Lyon and colleagues tested their system on its ability to detect biotin, a B-complex vitamin. To make the two-micrometer-wide microlenses, they coated the surface of a flexible polymeric hydrogel microsphere with the antigen biotin and aminobenzophenone (ABP), a photo-cross-linking agent, which is able to chemically attach to other molecules when exposed to UV light. Adhering these microparticles on a glass substrate causes them to deform into microlenses. After binding the biotin with its antibody, researchers hit it with ultraviolet light, causing the ABP to react with the antibody, attaching it to the microlens irreversibly. The microlenses are now ready to do their job.

“When you expose the lens to a solution that contains the antigen, it will compete for the binding site on the antibody.
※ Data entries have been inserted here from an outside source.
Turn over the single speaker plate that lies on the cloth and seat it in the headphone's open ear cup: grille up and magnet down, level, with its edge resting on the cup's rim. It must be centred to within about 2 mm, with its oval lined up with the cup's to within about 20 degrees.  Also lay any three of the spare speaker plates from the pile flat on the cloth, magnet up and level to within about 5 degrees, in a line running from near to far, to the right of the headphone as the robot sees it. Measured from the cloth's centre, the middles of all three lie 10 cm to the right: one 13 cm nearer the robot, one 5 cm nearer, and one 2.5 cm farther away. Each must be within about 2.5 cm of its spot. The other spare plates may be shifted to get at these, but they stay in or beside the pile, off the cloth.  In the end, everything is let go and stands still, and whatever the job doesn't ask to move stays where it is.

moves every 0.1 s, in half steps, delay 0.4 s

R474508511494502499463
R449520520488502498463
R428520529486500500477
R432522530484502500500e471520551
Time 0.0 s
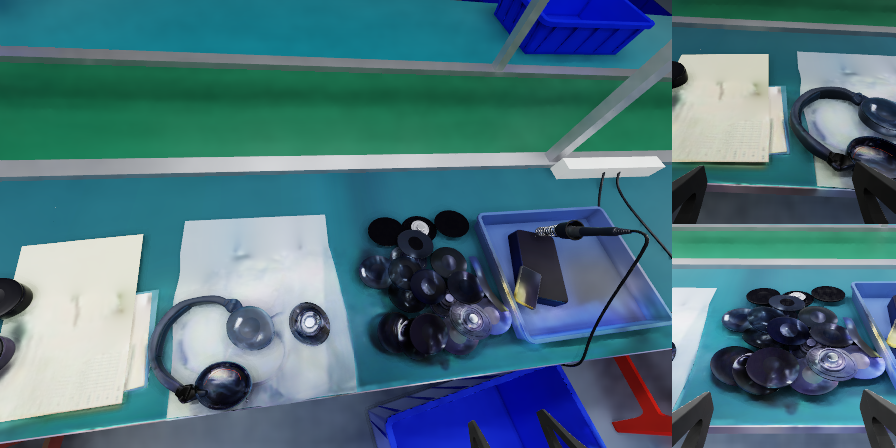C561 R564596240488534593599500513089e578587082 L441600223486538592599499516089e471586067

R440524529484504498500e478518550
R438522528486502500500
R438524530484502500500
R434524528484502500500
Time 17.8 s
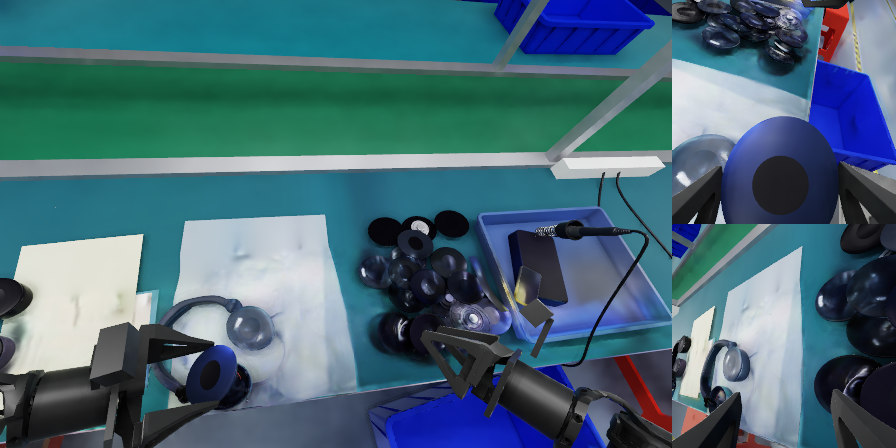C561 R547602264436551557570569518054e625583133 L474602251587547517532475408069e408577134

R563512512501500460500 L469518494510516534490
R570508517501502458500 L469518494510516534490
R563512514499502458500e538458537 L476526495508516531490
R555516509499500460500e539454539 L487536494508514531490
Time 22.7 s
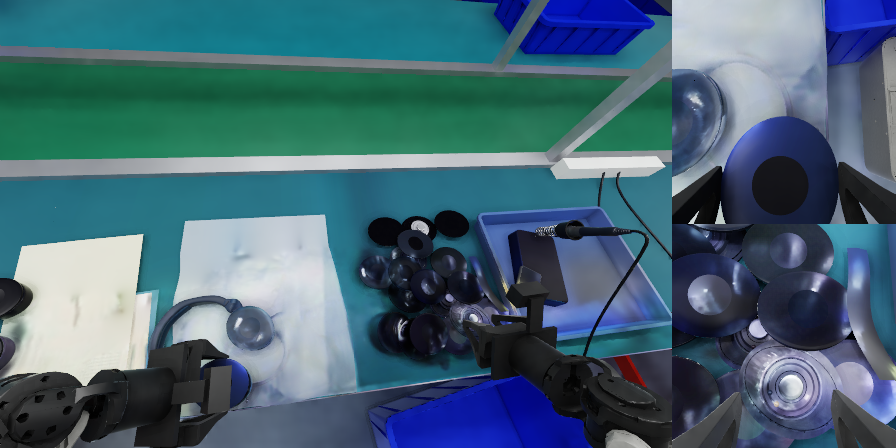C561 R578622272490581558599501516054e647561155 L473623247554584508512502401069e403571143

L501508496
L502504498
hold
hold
When the antigen and antibody bind, the lens swells and become less dense, changing its focus,” said Lyon.

Once developed into a device, the microlenses’ ability to conduct rapid chemical and biological tests could lead to significant savings in healthcare costs as many blood tests could be run in a physician’s office rather than being sent to an outside lab. It could also allow authorities to rapidly detect and identify a toxic chemical in the event of a spill or terrorist attack.

Many traditional analyses using enzyme or fluorophore-labeled antibodies can take up to a day or more and require large pieces of expensive equipment. A device built with microlenses could be handheld, since standard technologies currently exist that integrate microlenses into compact optical systems.

“The beauty of this is that the microlenses are very tunable in terms of sensitivity,” said Lyon. “You can also make arrays so you can detect multiple components on one sample, allowing you to multiplex your detection. Whereas now, each separate thing that doctors look for in a blood test is a different test they have to do in the lab.”

Lyon said the next step in developing the microlens sensors is to test the technology’s performance in complex biological fluids, like blood serum.